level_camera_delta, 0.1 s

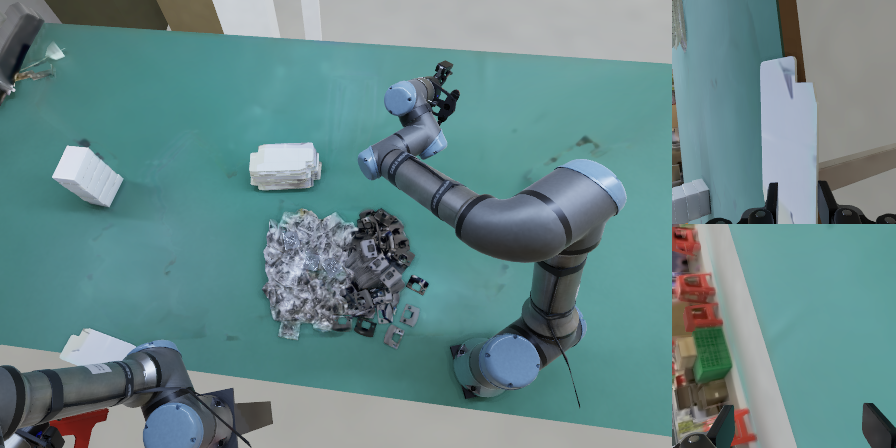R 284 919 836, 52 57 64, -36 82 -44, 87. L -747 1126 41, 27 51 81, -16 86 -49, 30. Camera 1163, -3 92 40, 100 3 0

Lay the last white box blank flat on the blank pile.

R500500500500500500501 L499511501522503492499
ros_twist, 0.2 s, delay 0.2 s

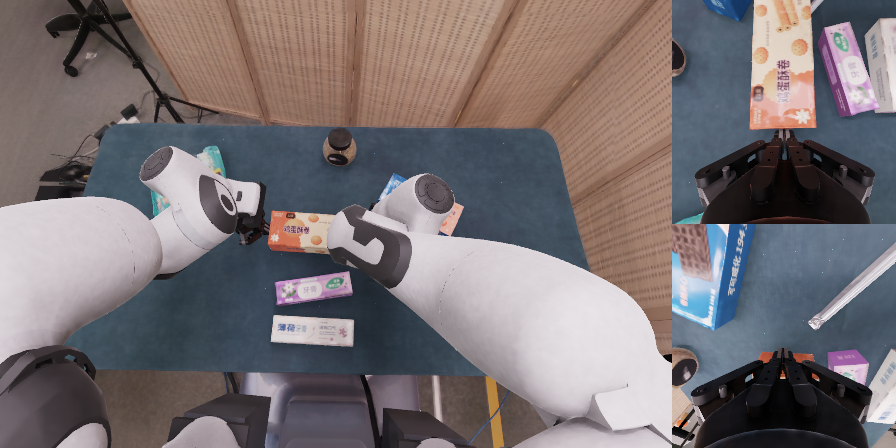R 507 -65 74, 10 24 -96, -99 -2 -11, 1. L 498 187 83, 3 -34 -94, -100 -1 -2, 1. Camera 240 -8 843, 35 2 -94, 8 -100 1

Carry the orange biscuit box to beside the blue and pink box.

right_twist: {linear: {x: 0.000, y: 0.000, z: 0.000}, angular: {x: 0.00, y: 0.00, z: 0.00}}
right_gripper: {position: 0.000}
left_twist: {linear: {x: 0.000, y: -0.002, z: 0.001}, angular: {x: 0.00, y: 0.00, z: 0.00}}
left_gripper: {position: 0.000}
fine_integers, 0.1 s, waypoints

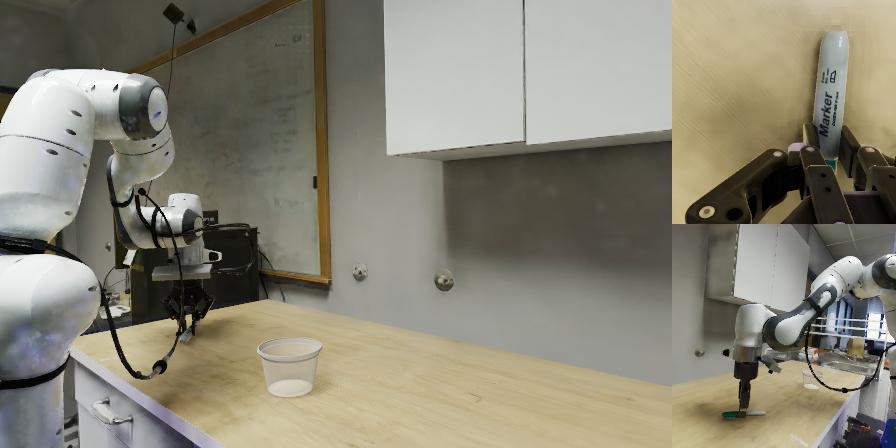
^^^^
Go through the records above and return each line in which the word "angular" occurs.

right_twist: {linear: {x: 0.000, y: 0.000, z: 0.000}, angular: {x: 0.00, y: 0.00, z: 0.00}}
left_twist: {linear: {x: 0.000, y: -0.002, z: 0.001}, angular: {x: 0.00, y: 0.00, z: 0.00}}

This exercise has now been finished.